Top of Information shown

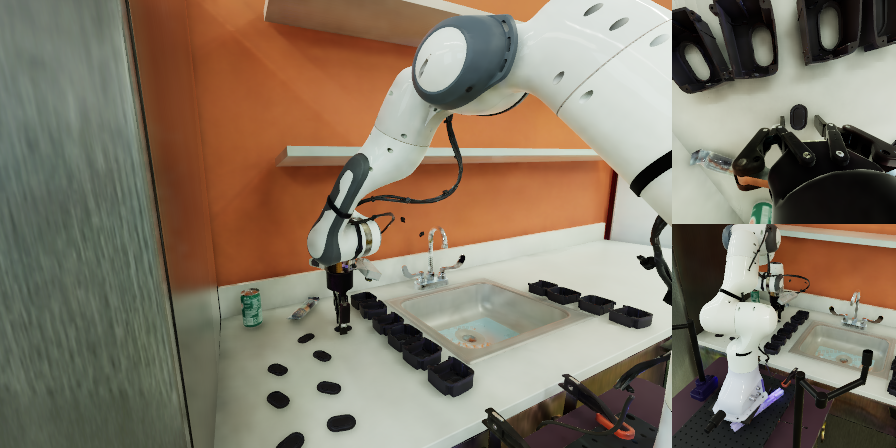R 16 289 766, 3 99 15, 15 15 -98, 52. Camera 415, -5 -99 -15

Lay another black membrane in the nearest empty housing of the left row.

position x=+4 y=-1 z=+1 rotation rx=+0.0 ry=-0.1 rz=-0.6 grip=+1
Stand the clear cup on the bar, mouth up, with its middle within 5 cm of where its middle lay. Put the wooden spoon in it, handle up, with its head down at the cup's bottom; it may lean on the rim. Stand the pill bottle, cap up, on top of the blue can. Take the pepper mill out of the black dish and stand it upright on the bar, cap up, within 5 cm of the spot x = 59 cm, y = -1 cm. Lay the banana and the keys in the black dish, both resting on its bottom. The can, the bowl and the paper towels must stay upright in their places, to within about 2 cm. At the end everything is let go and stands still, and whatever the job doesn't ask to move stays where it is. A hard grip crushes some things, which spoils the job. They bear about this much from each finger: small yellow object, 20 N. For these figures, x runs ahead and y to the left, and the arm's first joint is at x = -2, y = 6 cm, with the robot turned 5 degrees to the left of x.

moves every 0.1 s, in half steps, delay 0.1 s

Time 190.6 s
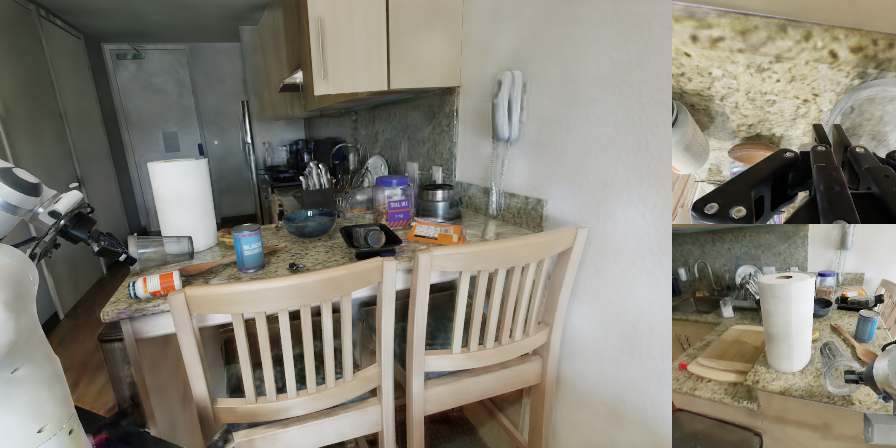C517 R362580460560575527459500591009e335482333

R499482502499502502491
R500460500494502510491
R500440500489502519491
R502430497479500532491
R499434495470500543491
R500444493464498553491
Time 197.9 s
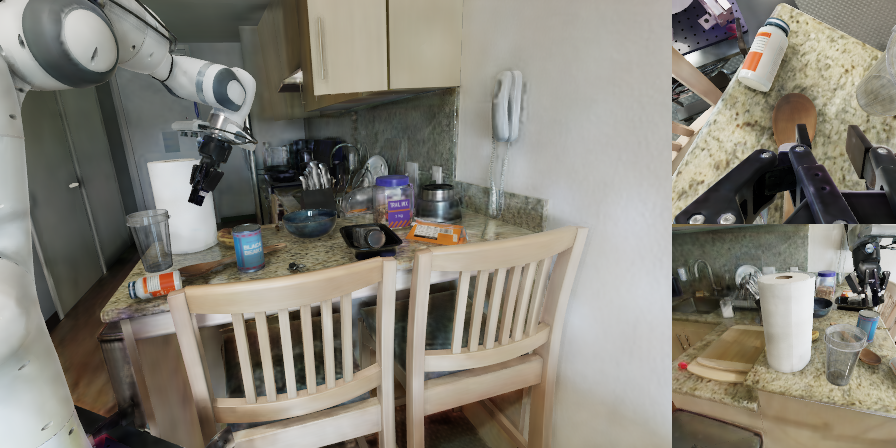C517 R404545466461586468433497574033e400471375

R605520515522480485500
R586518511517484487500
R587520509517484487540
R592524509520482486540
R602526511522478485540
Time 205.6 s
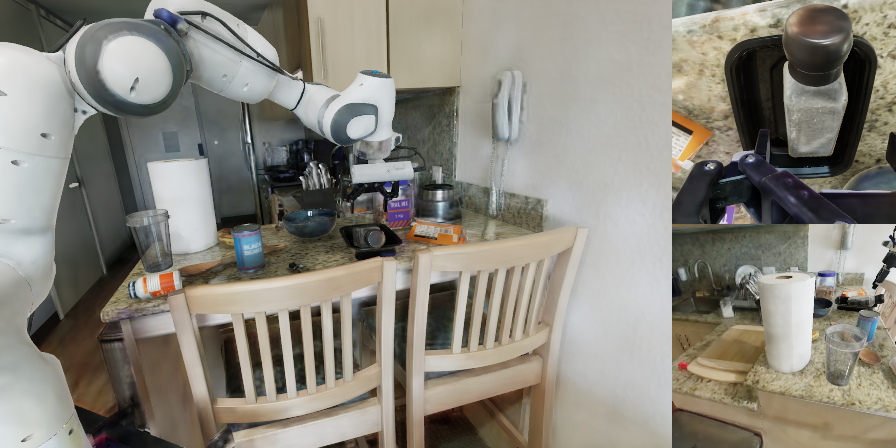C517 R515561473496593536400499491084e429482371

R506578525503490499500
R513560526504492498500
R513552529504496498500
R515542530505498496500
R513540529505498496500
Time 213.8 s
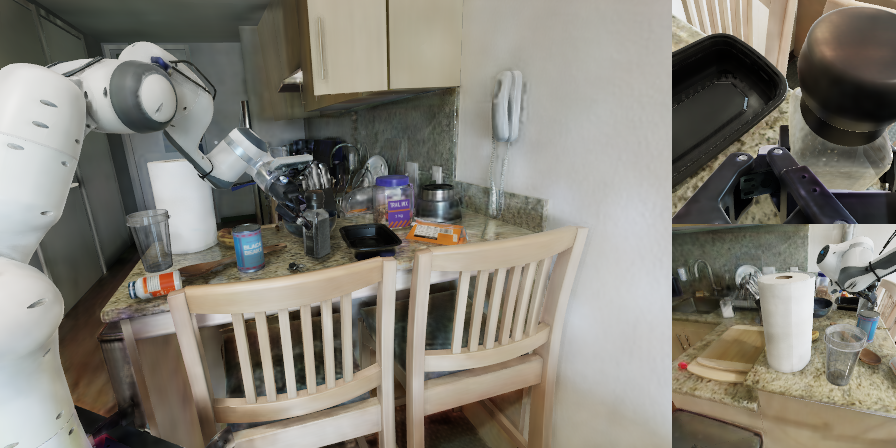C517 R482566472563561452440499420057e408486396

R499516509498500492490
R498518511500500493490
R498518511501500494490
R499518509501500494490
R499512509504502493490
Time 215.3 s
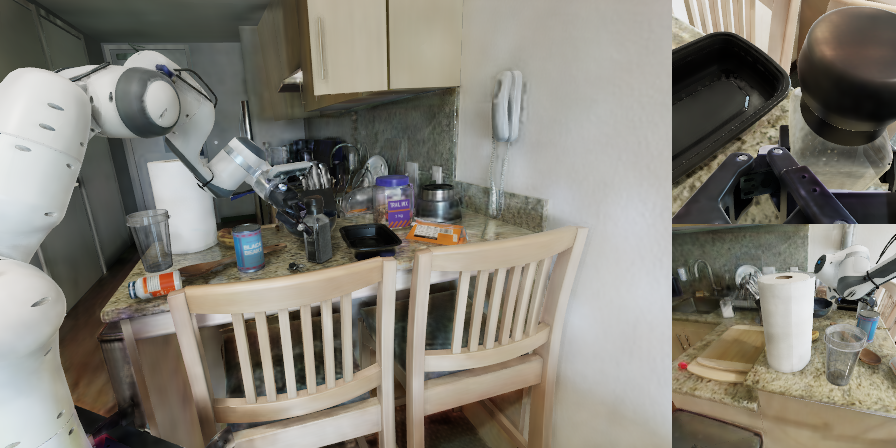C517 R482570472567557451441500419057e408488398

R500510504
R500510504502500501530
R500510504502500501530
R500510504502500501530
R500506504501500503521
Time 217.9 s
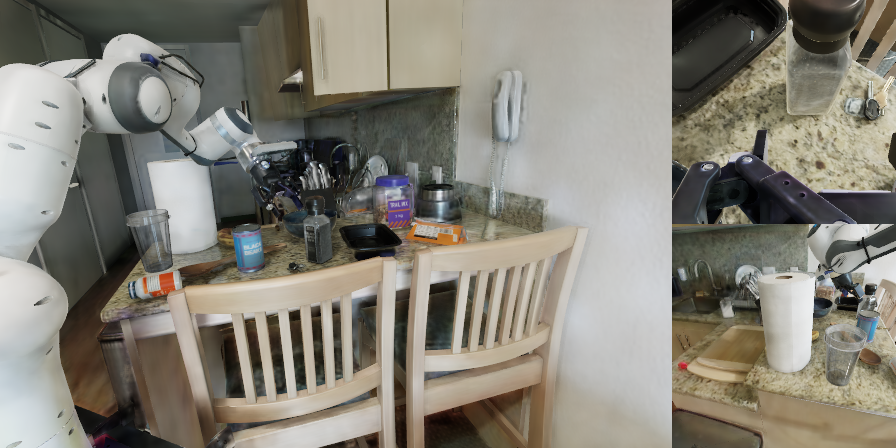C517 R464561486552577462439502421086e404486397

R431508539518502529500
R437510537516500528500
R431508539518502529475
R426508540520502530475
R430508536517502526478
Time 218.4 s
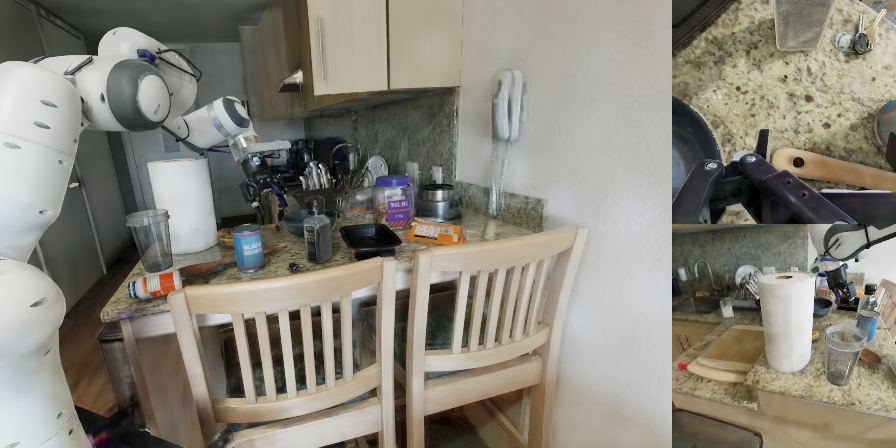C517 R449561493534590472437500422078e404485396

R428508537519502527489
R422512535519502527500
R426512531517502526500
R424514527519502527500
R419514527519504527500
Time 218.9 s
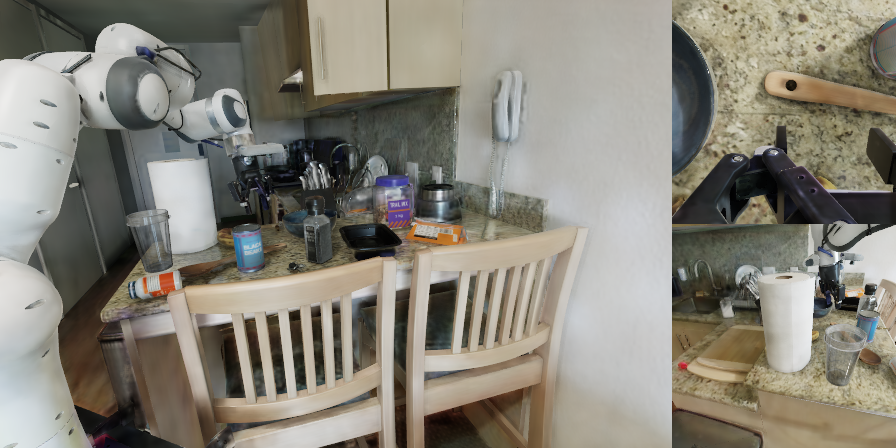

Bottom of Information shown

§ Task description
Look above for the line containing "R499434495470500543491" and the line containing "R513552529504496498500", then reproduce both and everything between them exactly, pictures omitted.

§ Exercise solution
R499434495470500543491
R500444493464498553491
Time 197.9 s
C517 R404545466461586468433497574033e400471375

R605520515522480485500
R586518511517484487500
R587520509517484487540
R592524509520482486540
R602526511522478485540
Time 205.6 s
C517 R515561473496593536400499491084e429482371

R506578525503490499500
R513560526504492498500
R513552529504496498500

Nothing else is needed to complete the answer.